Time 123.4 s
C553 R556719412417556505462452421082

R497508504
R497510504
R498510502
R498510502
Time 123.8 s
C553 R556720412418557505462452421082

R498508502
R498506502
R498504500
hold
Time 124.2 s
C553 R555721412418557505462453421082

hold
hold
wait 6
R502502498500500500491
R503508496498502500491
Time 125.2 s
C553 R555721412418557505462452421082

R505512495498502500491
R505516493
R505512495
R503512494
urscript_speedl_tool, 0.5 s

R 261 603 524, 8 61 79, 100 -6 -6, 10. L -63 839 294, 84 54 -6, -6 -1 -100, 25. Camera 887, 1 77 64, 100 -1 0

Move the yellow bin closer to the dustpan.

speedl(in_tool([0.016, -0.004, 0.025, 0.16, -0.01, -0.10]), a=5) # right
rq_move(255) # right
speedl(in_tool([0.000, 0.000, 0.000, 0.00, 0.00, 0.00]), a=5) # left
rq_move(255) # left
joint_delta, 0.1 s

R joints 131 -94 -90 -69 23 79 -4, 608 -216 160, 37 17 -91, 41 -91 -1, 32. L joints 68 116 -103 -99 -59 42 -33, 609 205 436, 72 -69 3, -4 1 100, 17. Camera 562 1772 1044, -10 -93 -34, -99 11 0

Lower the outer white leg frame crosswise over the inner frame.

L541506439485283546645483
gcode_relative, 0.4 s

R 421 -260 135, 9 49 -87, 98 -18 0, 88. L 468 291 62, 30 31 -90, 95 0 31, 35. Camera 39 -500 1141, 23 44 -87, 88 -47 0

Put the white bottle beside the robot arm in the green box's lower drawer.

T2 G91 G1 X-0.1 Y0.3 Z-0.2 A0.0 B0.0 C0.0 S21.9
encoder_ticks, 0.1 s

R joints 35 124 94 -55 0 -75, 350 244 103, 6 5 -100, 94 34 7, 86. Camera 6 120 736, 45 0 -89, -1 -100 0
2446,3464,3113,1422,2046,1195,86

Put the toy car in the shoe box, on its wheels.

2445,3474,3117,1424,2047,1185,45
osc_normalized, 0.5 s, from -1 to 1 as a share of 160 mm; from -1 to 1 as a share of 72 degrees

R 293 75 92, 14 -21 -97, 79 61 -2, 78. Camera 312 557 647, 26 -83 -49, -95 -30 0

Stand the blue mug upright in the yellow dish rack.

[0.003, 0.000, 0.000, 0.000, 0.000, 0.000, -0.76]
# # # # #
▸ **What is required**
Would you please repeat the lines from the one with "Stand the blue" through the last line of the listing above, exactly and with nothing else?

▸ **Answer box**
Stand the blue mug upright in the yellow dish rack.

[0.003, 0.000, 0.000, 0.000, 0.000, 0.000, -0.76]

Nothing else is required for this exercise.